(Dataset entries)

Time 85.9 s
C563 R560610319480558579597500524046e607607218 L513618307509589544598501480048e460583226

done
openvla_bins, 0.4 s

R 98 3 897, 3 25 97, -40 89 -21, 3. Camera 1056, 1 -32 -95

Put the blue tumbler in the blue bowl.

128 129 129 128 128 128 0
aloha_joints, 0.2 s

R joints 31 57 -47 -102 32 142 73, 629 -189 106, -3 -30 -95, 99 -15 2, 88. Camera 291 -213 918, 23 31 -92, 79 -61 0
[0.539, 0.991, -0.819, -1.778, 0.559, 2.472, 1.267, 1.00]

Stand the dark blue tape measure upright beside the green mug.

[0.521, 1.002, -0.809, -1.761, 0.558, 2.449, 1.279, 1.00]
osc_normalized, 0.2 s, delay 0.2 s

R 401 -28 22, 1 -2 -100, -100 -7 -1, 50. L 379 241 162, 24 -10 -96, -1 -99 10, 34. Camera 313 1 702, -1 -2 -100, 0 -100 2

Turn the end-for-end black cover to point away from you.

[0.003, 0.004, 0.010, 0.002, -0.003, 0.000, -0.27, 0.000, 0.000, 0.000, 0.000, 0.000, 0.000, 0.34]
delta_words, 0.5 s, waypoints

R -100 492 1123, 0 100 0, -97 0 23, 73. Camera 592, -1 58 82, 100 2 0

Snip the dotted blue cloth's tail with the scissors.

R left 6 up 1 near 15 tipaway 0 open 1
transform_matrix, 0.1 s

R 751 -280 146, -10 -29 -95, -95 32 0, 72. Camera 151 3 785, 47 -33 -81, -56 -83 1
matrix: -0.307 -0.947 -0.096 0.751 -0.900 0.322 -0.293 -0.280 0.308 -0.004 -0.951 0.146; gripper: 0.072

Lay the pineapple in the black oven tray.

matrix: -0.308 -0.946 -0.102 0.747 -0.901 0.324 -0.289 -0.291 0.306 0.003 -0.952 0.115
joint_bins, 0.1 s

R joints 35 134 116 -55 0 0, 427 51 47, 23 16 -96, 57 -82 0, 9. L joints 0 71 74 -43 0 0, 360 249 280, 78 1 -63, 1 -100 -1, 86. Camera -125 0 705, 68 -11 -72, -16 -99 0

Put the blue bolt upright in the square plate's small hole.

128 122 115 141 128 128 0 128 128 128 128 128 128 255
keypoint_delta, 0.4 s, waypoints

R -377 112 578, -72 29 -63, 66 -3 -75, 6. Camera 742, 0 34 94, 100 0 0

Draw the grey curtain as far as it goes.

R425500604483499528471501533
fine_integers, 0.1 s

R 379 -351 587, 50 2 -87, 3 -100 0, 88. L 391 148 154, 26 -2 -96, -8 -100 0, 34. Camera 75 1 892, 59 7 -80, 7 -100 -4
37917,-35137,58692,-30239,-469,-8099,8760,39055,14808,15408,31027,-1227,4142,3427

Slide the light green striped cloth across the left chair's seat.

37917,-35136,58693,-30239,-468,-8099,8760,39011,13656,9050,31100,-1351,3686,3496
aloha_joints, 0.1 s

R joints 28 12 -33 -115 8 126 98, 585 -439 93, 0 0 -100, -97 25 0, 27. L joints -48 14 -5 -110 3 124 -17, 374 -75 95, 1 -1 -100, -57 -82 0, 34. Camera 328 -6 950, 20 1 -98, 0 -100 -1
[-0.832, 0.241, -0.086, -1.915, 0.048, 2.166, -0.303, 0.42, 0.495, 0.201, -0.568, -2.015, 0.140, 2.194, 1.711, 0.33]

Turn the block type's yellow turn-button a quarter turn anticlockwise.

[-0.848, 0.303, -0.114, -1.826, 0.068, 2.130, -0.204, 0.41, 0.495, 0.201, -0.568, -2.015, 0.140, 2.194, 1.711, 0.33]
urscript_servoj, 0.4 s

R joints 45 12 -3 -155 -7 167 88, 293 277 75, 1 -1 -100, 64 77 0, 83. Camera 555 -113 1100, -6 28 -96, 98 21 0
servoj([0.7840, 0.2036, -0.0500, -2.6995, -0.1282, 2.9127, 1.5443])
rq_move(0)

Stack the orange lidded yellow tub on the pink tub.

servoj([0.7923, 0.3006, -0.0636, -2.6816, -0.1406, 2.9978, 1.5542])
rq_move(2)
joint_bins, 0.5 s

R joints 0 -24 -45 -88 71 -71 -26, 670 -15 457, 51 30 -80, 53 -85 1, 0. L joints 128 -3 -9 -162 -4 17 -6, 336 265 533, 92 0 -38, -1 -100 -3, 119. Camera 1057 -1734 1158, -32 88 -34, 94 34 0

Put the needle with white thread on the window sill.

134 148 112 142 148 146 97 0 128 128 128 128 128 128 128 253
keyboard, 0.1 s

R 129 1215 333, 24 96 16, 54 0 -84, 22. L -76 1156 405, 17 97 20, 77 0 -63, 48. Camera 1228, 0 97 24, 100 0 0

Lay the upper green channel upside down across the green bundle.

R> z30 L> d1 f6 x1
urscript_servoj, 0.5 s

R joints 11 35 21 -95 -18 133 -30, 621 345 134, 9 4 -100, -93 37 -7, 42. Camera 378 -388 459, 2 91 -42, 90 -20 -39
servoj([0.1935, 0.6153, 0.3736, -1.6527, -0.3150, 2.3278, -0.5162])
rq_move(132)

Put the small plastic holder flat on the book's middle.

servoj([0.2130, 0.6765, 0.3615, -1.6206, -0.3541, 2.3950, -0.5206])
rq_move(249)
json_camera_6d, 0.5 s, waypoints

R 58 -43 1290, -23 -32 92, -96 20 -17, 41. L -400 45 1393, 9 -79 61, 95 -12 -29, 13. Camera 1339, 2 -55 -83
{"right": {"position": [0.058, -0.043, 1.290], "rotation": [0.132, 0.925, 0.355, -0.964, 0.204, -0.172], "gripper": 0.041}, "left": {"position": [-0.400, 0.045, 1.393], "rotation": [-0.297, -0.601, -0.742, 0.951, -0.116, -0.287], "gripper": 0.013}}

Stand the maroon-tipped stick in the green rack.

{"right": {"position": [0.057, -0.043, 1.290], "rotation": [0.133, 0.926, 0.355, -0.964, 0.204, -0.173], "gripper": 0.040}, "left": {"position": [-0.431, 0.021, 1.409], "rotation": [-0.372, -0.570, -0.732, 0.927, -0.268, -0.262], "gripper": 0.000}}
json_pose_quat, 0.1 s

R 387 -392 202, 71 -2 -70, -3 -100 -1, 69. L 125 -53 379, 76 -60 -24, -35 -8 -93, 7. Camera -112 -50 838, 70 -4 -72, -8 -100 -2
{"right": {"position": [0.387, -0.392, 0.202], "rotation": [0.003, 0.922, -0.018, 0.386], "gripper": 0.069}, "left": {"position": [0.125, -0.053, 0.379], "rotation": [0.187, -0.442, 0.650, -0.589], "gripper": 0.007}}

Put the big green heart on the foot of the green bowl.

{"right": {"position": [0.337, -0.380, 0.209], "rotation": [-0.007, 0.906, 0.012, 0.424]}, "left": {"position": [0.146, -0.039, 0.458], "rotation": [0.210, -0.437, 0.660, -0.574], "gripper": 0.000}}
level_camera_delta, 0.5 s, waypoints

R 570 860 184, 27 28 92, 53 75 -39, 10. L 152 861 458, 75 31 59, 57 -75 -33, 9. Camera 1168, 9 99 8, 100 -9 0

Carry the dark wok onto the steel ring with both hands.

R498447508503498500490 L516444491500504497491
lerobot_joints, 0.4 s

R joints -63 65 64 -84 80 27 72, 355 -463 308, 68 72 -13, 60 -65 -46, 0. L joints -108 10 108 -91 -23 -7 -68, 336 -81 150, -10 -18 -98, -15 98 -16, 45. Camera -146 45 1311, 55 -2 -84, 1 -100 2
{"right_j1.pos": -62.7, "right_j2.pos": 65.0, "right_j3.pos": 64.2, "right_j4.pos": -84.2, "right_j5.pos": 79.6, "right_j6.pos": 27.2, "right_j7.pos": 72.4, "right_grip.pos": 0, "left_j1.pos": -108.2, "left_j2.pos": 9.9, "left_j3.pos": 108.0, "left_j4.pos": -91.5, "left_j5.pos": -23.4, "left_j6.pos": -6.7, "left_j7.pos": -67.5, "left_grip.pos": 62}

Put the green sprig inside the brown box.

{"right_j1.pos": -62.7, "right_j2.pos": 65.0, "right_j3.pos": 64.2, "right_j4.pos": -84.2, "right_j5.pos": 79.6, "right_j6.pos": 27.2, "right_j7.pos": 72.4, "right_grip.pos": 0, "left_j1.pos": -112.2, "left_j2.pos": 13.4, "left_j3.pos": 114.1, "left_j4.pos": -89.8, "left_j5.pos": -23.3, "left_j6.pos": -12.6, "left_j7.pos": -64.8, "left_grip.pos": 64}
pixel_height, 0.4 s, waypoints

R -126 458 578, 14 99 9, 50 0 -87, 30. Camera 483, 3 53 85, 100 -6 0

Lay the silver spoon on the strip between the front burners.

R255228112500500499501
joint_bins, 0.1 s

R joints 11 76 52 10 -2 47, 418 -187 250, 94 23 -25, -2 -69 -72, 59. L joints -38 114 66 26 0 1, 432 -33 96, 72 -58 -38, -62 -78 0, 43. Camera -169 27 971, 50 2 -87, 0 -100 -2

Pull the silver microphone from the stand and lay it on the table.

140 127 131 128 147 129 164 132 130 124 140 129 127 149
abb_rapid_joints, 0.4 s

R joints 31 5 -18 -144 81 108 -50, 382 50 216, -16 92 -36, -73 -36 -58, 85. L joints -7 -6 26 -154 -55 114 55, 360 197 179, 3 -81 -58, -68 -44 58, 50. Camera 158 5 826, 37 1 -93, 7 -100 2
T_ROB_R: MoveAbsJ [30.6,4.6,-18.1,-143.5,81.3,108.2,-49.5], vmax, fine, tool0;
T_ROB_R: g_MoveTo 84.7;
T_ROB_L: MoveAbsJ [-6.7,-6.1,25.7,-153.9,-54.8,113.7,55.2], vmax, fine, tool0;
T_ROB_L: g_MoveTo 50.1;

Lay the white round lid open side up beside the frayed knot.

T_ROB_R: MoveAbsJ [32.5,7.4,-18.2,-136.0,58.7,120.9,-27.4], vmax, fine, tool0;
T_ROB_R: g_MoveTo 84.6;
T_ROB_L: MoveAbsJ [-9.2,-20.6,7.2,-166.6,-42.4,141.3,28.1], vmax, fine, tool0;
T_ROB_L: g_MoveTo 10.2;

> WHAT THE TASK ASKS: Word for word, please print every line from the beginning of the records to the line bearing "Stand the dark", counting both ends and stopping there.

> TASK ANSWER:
Time 85.9 s
C563 R560610319480558579597500524046e607607218 L513618307509589544598501480048e460583226

done
openvla_bins, 0.4 s

R 98 3 897, 3 25 97, -40 89 -21, 3. Camera 1056, 1 -32 -95

Put the blue tumbler in the blue bowl.

128 129 129 128 128 128 0
aloha_joints, 0.2 s

R joints 31 57 -47 -102 32 142 73, 629 -189 106, -3 -30 -95, 99 -15 2, 88. Camera 291 -213 918, 23 31 -92, 79 -61 0
[0.539, 0.991, -0.819, -1.778, 0.559, 2.472, 1.267, 1.00]

Stand the dark blue tape measure upright beside the green mug.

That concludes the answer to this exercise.